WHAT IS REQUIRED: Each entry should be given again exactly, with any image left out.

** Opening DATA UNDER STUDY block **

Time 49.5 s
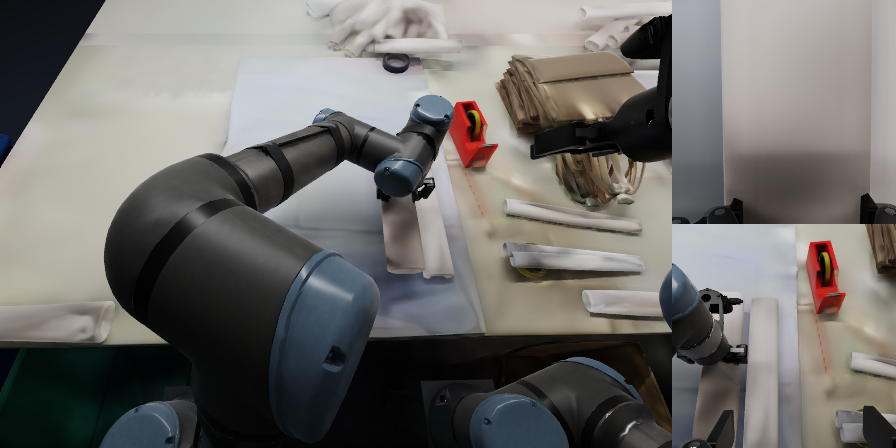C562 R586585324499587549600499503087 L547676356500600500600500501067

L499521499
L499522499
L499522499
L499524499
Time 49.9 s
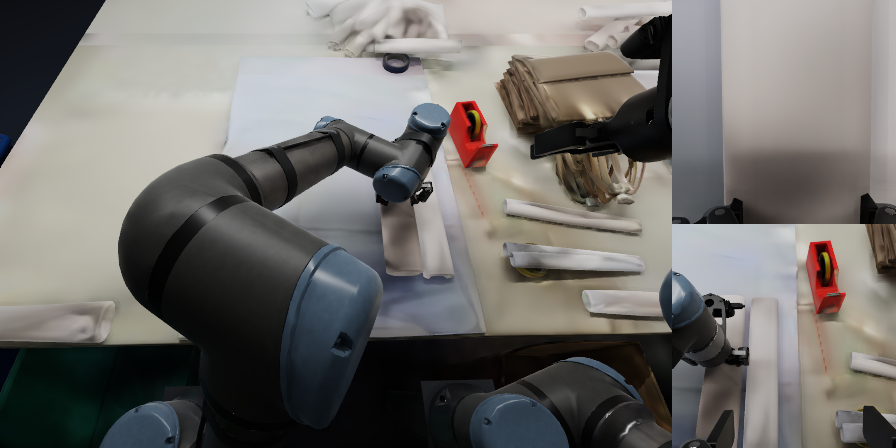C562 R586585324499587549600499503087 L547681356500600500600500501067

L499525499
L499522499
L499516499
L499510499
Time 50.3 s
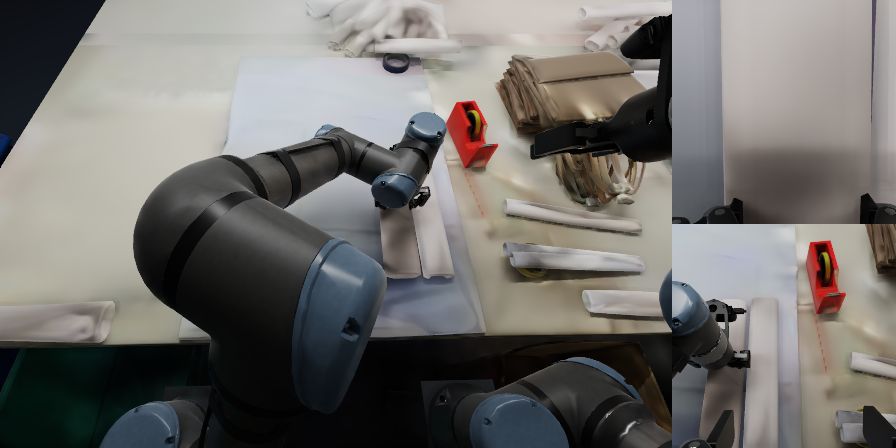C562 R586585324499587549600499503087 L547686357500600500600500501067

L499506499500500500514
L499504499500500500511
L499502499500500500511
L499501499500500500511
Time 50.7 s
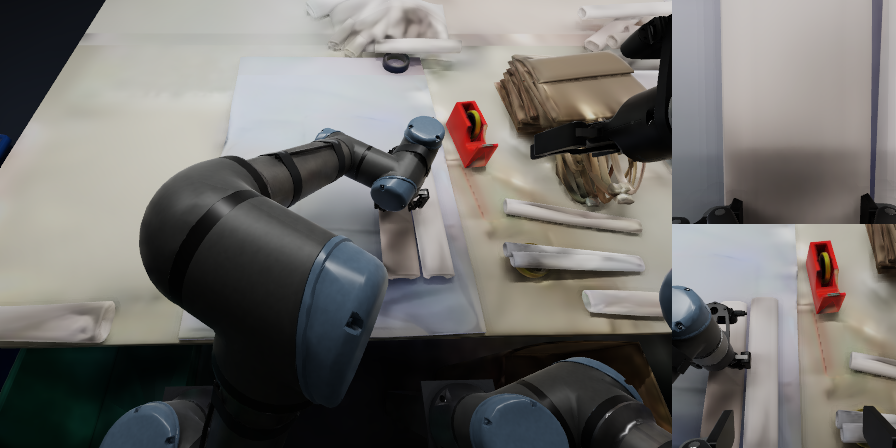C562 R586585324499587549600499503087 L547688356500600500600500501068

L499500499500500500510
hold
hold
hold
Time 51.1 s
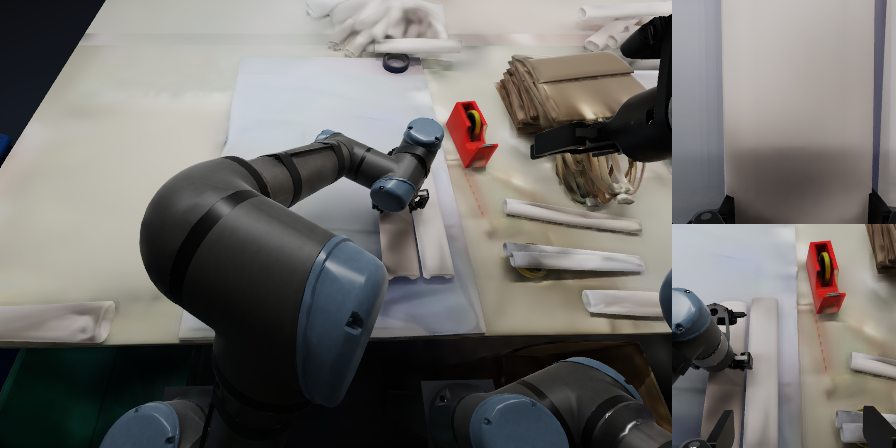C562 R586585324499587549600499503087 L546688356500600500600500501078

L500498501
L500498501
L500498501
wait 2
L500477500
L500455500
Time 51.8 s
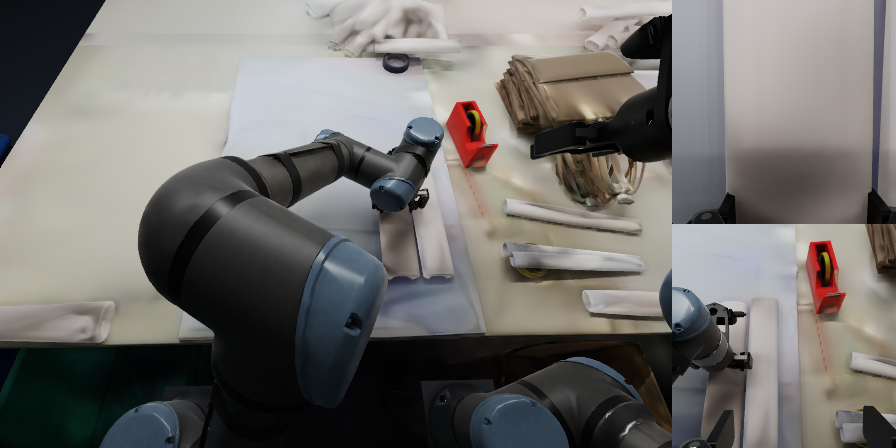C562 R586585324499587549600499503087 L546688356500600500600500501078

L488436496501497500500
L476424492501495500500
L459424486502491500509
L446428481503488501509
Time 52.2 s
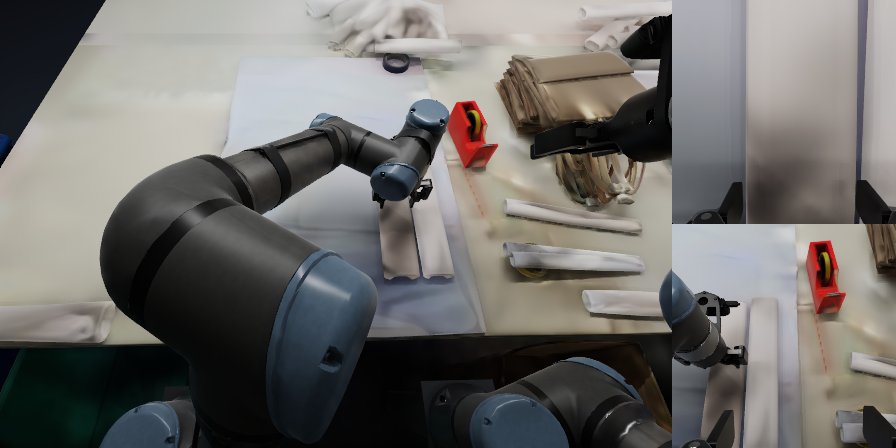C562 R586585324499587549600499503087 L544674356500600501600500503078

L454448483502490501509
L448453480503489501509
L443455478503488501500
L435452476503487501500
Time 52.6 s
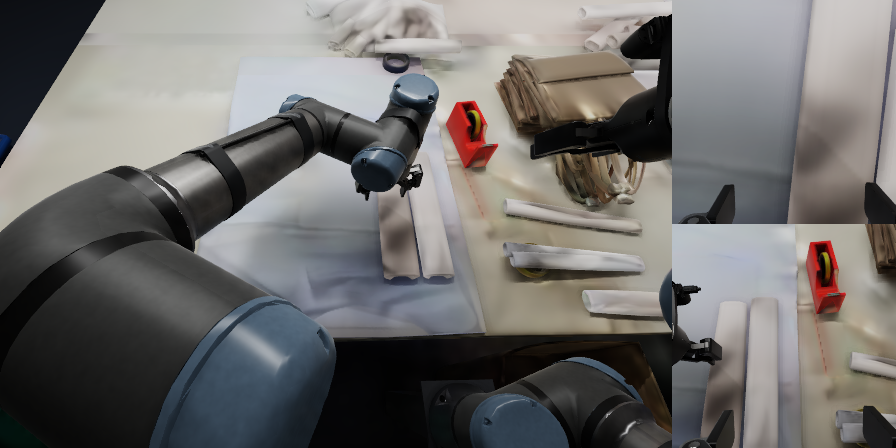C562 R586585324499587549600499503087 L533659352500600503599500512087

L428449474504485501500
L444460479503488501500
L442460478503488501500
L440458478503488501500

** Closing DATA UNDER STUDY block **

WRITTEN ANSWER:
Time 49.5 s
C562 R586585324499587549600499503087 L547676356500600500600500501067

L499521499
L499522499
L499522499
L499524499
Time 49.9 s
C562 R586585324499587549600499503087 L547681356500600500600500501067

L499525499
L499522499
L499516499
L499510499
Time 50.3 s
C562 R586585324499587549600499503087 L547686357500600500600500501067

L499506499500500500514
L499504499500500500511
L499502499500500500511
L499501499500500500511
Time 50.7 s
C562 R586585324499587549600499503087 L547688356500600500600500501068

L499500499500500500510
hold
hold
hold
Time 51.1 s
C562 R586585324499587549600499503087 L546688356500600500600500501078

L500498501
L500498501
L500498501
wait 2
L500477500
L500455500
Time 51.8 s
C562 R586585324499587549600499503087 L546688356500600500600500501078

L488436496501497500500
L476424492501495500500
L459424486502491500509
L446428481503488501509
Time 52.2 s
C562 R586585324499587549600499503087 L544674356500600501600500503078

L454448483502490501509
L448453480503489501509
L443455478503488501500
L435452476503487501500
Time 52.6 s
C562 R586585324499587549600499503087 L533659352500600503599500512087

L428449474504485501500
L444460479503488501500
L442460478503488501500
L440458478503488501500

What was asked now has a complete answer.